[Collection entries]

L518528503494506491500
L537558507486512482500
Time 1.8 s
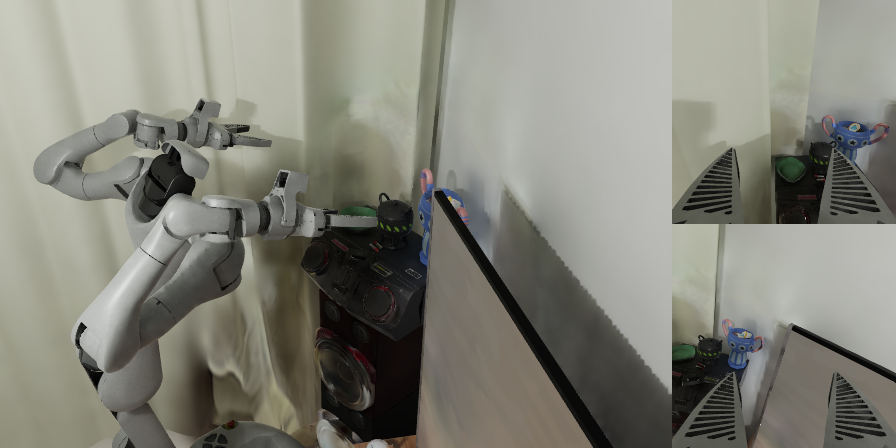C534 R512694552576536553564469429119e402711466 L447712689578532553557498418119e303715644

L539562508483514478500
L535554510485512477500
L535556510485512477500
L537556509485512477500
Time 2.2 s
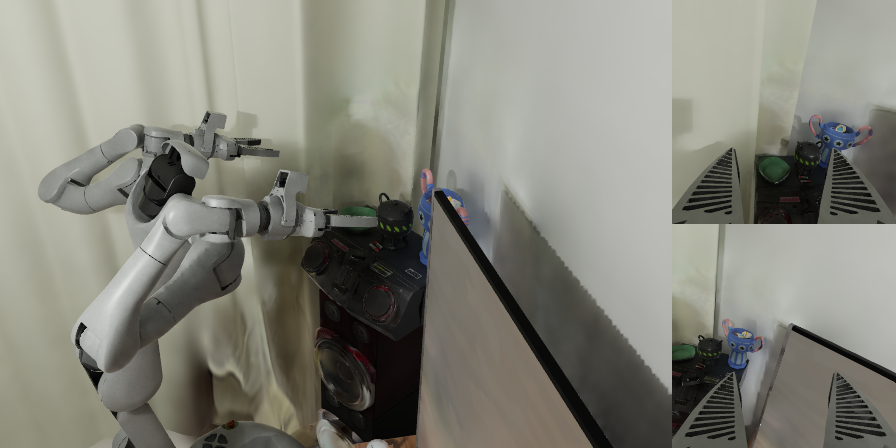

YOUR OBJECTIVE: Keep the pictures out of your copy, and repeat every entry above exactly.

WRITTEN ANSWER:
L518528503494506491500
L537558507486512482500
Time 1.8 s
C534 R512694552576536553564469429119e402711466 L447712689578532553557498418119e303715644

L539562508483514478500
L535554510485512477500
L535556510485512477500
L537556509485512477500
Time 2.2 s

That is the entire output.